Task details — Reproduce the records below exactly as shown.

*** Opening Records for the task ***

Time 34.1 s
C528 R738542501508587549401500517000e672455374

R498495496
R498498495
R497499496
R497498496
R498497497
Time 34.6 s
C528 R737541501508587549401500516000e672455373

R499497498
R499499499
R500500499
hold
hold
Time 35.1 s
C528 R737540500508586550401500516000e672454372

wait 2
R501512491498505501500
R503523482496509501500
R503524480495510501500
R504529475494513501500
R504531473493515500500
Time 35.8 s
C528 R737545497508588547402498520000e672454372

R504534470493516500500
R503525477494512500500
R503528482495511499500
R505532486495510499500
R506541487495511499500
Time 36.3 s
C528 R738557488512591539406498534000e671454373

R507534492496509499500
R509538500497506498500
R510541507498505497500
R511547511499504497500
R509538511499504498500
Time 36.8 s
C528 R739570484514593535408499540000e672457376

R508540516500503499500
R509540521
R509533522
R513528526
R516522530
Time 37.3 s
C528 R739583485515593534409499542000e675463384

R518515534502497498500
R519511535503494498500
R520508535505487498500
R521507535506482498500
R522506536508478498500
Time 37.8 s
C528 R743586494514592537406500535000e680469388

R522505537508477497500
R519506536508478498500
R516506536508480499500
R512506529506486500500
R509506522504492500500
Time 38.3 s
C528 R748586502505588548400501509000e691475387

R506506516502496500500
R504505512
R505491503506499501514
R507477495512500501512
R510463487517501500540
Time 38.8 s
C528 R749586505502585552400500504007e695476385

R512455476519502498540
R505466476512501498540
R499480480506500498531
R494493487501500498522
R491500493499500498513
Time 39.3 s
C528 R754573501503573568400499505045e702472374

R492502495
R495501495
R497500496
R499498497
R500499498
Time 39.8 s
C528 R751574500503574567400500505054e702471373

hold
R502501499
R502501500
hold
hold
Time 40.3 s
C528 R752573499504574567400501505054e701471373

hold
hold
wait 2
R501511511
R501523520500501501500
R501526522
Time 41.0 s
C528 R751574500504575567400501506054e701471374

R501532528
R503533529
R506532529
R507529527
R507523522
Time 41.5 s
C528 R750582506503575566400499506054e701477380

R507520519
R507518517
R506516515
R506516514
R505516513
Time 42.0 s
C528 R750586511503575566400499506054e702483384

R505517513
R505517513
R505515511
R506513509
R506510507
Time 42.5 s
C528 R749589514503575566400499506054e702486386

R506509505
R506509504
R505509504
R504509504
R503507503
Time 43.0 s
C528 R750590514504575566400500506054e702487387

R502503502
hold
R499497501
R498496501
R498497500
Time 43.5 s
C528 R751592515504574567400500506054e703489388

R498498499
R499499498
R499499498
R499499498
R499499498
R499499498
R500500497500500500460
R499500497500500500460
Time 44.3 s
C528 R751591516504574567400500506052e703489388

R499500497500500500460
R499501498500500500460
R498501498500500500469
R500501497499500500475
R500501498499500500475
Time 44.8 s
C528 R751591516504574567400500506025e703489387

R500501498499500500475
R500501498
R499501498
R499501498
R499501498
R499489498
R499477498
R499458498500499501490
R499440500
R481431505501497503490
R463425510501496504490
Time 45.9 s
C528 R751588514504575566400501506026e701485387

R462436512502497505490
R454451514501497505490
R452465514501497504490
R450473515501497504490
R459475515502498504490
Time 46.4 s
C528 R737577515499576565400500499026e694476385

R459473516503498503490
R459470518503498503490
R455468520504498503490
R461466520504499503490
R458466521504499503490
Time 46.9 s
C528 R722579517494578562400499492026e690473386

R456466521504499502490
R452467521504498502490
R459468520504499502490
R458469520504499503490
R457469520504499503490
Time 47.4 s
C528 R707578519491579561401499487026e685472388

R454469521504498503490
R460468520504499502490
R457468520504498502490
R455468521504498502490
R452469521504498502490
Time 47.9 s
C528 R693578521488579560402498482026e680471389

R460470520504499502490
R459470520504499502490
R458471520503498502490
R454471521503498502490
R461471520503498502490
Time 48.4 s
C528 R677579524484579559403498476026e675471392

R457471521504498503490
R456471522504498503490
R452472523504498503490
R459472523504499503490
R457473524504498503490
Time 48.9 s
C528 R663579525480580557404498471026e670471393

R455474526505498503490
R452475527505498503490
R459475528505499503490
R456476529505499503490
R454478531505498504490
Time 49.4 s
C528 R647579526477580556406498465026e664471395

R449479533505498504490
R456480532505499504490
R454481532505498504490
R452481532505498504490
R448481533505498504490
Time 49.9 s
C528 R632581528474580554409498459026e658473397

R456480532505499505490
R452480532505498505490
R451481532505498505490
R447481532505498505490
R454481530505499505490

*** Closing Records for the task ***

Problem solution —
Time 34.1 s
C528 R738542501508587549401500517000e672455374

R498495496
R498498495
R497499496
R497498496
R498497497
Time 34.6 s
C528 R737541501508587549401500516000e672455373

R499497498
R499499499
R500500499
hold
hold
Time 35.1 s
C528 R737540500508586550401500516000e672454372

wait 2
R501512491498505501500
R503523482496509501500
R503524480495510501500
R504529475494513501500
R504531473493515500500
Time 35.8 s
C528 R737545497508588547402498520000e672454372

R504534470493516500500
R503525477494512500500
R503528482495511499500
R505532486495510499500
R506541487495511499500
Time 36.3 s
C528 R738557488512591539406498534000e671454373

R507534492496509499500
R509538500497506498500
R510541507498505497500
R511547511499504497500
R509538511499504498500
Time 36.8 s
C528 R739570484514593535408499540000e672457376

R508540516500503499500
R509540521
R509533522
R513528526
R516522530
Time 37.3 s
C528 R739583485515593534409499542000e675463384

R518515534502497498500
R519511535503494498500
R520508535505487498500
R521507535506482498500
R522506536508478498500
Time 37.8 s
C528 R743586494514592537406500535000e680469388

R522505537508477497500
R519506536508478498500
R516506536508480499500
R512506529506486500500
R509506522504492500500
Time 38.3 s
C528 R748586502505588548400501509000e691475387

R506506516502496500500
R504505512
R505491503506499501514
R507477495512500501512
R510463487517501500540
Time 38.8 s
C528 R749586505502585552400500504007e695476385

R512455476519502498540
R505466476512501498540
R499480480506500498531
R494493487501500498522
R491500493499500498513
Time 39.3 s
C528 R754573501503573568400499505045e702472374

R492502495
R495501495
R497500496
R499498497
R500499498
Time 39.8 s
C528 R751574500503574567400500505054e702471373

hold
R502501499
R502501500
hold
hold
Time 40.3 s
C528 R752573499504574567400501505054e701471373

hold
hold
wait 2
R501511511
R501523520500501501500
R501526522
Time 41.0 s
C528 R751574500504575567400501506054e701471374

R501532528
R503533529
R506532529
R507529527
R507523522
Time 41.5 s
C528 R750582506503575566400499506054e701477380

R507520519
R507518517
R506516515
R506516514
R505516513
Time 42.0 s
C528 R750586511503575566400499506054e702483384

R505517513
R505517513
R505515511
R506513509
R506510507
Time 42.5 s
C528 R749589514503575566400499506054e702486386

R506509505
R506509504
R505509504
R504509504
R503507503
Time 43.0 s
C528 R750590514504575566400500506054e702487387

R502503502
hold
R499497501
R498496501
R498497500
Time 43.5 s
C528 R751592515504574567400500506054e703489388

R498498499
R499499498
R499499498
R499499498
R499499498
R499499498
R500500497500500500460
R499500497500500500460
Time 44.3 s
C528 R751591516504574567400500506052e703489388

R499500497500500500460
R499501498500500500460
R498501498500500500469
R500501497499500500475
R500501498499500500475
Time 44.8 s
C528 R751591516504574567400500506025e703489387

R500501498499500500475
R500501498
R499501498
R499501498
R499501498
R499489498
R499477498
R499458498500499501490
R499440500
R481431505501497503490
R463425510501496504490
Time 45.9 s
C528 R751588514504575566400501506026e701485387

R462436512502497505490
R454451514501497505490
R452465514501497504490
R450473515501497504490
R459475515502498504490
Time 46.4 s
C528 R737577515499576565400500499026e694476385

R459473516503498503490
R459470518503498503490
R455468520504498503490
R461466520504499503490
R458466521504499503490
Time 46.9 s
C528 R722579517494578562400499492026e690473386

R456466521504499502490
R452467521504498502490
R459468520504499502490
R458469520504499503490
R457469520504499503490
Time 47.4 s
C528 R707578519491579561401499487026e685472388

R454469521504498503490
R460468520504499502490
R457468520504498502490
R455468521504498502490
R452469521504498502490
Time 47.9 s
C528 R693578521488579560402498482026e680471389

R460470520504499502490
R459470520504499502490
R458471520503498502490
R454471521503498502490
R461471520503498502490
Time 48.4 s
C528 R677579524484579559403498476026e675471392

R457471521504498503490
R456471522504498503490
R452472523504498503490
R459472523504499503490
R457473524504498503490
Time 48.9 s
C528 R663579525480580557404498471026e670471393

R455474526505498503490
R452475527505498503490
R459475528505499503490
R456476529505499503490
R454478531505498504490
Time 49.4 s
C528 R647579526477580556406498465026e664471395

R449479533505498504490
R456480532505499504490
R454481532505498504490
R452481532505498504490
R448481533505498504490
Time 49.9 s
C528 R632581528474580554409498459026e658473397

R456480532505499505490
R452480532505498505490
R451481532505498505490
R447481532505498505490
R454481530505499505490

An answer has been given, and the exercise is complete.